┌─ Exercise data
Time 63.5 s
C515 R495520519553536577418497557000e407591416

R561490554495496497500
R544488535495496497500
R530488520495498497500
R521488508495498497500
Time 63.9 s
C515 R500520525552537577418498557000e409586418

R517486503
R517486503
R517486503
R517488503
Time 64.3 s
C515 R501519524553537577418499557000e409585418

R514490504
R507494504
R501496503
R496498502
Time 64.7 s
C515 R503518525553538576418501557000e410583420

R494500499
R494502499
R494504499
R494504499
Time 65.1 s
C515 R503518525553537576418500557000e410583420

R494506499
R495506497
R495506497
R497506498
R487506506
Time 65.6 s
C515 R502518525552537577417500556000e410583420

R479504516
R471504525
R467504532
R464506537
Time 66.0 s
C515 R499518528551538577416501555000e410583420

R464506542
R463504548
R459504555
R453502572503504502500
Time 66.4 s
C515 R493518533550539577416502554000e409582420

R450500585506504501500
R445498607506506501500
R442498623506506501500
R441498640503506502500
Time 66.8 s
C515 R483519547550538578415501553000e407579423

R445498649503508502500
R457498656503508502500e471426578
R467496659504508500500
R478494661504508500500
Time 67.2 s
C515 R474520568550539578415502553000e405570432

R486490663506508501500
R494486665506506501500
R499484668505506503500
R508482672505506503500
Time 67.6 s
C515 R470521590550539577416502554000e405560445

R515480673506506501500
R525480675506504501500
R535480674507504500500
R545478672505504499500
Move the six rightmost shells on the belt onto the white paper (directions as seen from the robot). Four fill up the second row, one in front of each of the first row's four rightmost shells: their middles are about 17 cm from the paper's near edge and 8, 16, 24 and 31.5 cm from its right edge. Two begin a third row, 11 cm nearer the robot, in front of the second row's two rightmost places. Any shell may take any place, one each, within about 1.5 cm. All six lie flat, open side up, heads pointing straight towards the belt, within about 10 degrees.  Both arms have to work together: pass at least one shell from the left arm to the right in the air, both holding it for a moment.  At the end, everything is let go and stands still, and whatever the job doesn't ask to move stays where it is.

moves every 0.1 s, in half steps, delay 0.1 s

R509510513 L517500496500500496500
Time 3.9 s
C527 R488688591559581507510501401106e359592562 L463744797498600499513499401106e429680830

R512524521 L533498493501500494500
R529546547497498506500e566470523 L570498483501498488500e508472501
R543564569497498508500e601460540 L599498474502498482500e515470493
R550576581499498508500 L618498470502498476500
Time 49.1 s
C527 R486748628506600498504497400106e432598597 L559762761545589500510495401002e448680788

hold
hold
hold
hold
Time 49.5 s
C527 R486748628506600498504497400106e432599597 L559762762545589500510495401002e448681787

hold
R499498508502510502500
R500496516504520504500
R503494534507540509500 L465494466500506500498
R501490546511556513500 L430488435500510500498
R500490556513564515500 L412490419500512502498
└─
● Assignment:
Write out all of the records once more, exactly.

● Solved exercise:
Time 63.5 s
C515 R495520519553536577418497557000e407591416

R561490554495496497500
R544488535495496497500
R530488520495498497500
R521488508495498497500
Time 63.9 s
C515 R500520525552537577418498557000e409586418

R517486503
R517486503
R517486503
R517488503
Time 64.3 s
C515 R501519524553537577418499557000e409585418

R514490504
R507494504
R501496503
R496498502
Time 64.7 s
C515 R503518525553538576418501557000e410583420

R494500499
R494502499
R494504499
R494504499
Time 65.1 s
C515 R503518525553537576418500557000e410583420

R494506499
R495506497
R495506497
R497506498
R487506506
Time 65.6 s
C515 R502518525552537577417500556000e410583420

R479504516
R471504525
R467504532
R464506537
Time 66.0 s
C515 R499518528551538577416501555000e410583420

R464506542
R463504548
R459504555
R453502572503504502500
Time 66.4 s
C515 R493518533550539577416502554000e409582420

R450500585506504501500
R445498607506506501500
R442498623506506501500
R441498640503506502500
Time 66.8 s
C515 R483519547550538578415501553000e407579423

R445498649503508502500
R457498656503508502500e471426578
R467496659504508500500
R478494661504508500500
Time 67.2 s
C515 R474520568550539578415502553000e405570432

R486490663506508501500
R494486665506506501500
R499484668505506503500
R508482672505506503500
Time 67.6 s
C515 R470521590550539577416502554000e405560445

R515480673506506501500
R525480675506504501500
R535480674507504500500
R545478672505504499500
Move the six rightmost shells on the belt onto the white paper (directions as seen from the robot). Four fill up the second row, one in front of each of the first row's four rightmost shells: their middles are about 17 cm from the paper's near edge and 8, 16, 24 and 31.5 cm from its right edge. Two begin a third row, 11 cm nearer the robot, in front of the second row's two rightmost places. Any shell may take any place, one each, within about 1.5 cm. All six lie flat, open side up, heads pointing straight towards the belt, within about 10 degrees.  Both arms have to work together: pass at least one shell from the left arm to the right in the air, both holding it for a moment.  At the end, everything is let go and stands still, and whatever the job doesn't ask to move stays where it is.

moves every 0.1 s, in half steps, delay 0.1 s

R509510513 L517500496500500496500
Time 3.9 s
C527 R488688591559581507510501401106e359592562 L463744797498600499513499401106e429680830

R512524521 L533498493501500494500
R529546547497498506500e566470523 L570498483501498488500e508472501
R543564569497498508500e601460540 L599498474502498482500e515470493
R550576581499498508500 L618498470502498476500
Time 49.1 s
C527 R486748628506600498504497400106e432598597 L559762761545589500510495401002e448680788

hold
hold
hold
hold
Time 49.5 s
C527 R486748628506600498504497400106e432599597 L559762762545589500510495401002e448681787

hold
R499498508502510502500
R500496516504520504500
R503494534507540509500 L465494466500506500498
R501490546511556513500 L430488435500510500498
R500490556513564515500 L412490419500512502498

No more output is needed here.